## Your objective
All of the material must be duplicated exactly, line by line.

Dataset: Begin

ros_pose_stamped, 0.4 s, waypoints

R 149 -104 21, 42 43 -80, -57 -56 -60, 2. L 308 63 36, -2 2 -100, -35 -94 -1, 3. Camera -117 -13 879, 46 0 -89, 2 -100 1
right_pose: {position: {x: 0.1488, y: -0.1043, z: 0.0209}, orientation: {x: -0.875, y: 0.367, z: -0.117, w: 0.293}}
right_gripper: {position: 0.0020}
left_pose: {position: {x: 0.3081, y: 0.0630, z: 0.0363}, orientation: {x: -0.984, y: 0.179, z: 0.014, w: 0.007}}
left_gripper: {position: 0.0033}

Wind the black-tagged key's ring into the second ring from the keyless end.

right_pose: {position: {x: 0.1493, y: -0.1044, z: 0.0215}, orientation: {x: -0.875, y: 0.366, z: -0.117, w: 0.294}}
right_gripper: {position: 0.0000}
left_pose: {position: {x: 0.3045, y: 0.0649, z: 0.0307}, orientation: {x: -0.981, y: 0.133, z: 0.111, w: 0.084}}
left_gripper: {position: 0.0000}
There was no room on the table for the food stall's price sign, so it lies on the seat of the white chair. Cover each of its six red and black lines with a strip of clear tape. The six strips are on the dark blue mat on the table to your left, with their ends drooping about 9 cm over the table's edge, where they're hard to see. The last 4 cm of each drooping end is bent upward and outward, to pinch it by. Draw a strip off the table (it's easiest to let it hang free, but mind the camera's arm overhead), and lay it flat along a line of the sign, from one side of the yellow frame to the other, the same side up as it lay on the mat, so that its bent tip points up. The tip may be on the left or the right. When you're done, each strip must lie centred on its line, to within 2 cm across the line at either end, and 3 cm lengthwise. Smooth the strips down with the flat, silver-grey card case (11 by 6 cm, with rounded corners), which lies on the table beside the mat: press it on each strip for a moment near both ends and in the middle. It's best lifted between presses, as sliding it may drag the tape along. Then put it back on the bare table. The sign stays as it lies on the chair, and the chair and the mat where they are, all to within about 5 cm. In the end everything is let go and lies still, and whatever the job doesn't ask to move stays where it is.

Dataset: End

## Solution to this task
ros_pose_stamped, 0.4 s, waypoints

R 149 -104 21, 42 43 -80, -57 -56 -60, 2. L 308 63 36, -2 2 -100, -35 -94 -1, 3. Camera -117 -13 879, 46 0 -89, 2 -100 1
right_pose: {position: {x: 0.1488, y: -0.1043, z: 0.0209}, orientation: {x: -0.875, y: 0.367, z: -0.117, w: 0.293}}
right_gripper: {position: 0.0020}
left_pose: {position: {x: 0.3081, y: 0.0630, z: 0.0363}, orientation: {x: -0.984, y: 0.179, z: 0.014, w: 0.007}}
left_gripper: {position: 0.0033}

Wind the black-tagged key's ring into the second ring from the keyless end.

right_pose: {position: {x: 0.1493, y: -0.1044, z: 0.0215}, orientation: {x: -0.875, y: 0.366, z: -0.117, w: 0.294}}
right_gripper: {position: 0.0000}
left_pose: {position: {x: 0.3045, y: 0.0649, z: 0.0307}, orientation: {x: -0.981, y: 0.133, z: 0.111, w: 0.084}}
left_gripper: {position: 0.0000}
There was no room on the table for the food stall's price sign, so it lies on the seat of the white chair. Cover each of its six red and black lines with a strip of clear tape. The six strips are on the dark blue mat on the table to your left, with their ends drooping about 9 cm over the table's edge, where they're hard to see. The last 4 cm of each drooping end is bent upward and outward, to pinch it by. Draw a strip off the table (it's easiest to let it hang free, but mind the camera's arm overhead), and lay it flat along a line of the sign, from one side of the yellow frame to the other, the same side up as it lay on the mat, so that its bent tip points up. The tip may be on the left or the right. When you're done, each strip must lie centred on its line, to within 2 cm across the line at either end, and 3 cm lengthwise. Smooth the strips down with the flat, silver-grey card case (11 by 6 cm, with rounded corners), which lies on the table beside the mat: press it on each strip for a moment near both ends and in the middle. It's best lifted between presses, as sliding it may drag the tape along. Then put it back on the bare table. The sign stays as it lies on the chair, and the chair and the mat where they are, all to within about 5 cm. In the end everything is let go and lies still, and whatever the job doesn't ask to move stays where it is.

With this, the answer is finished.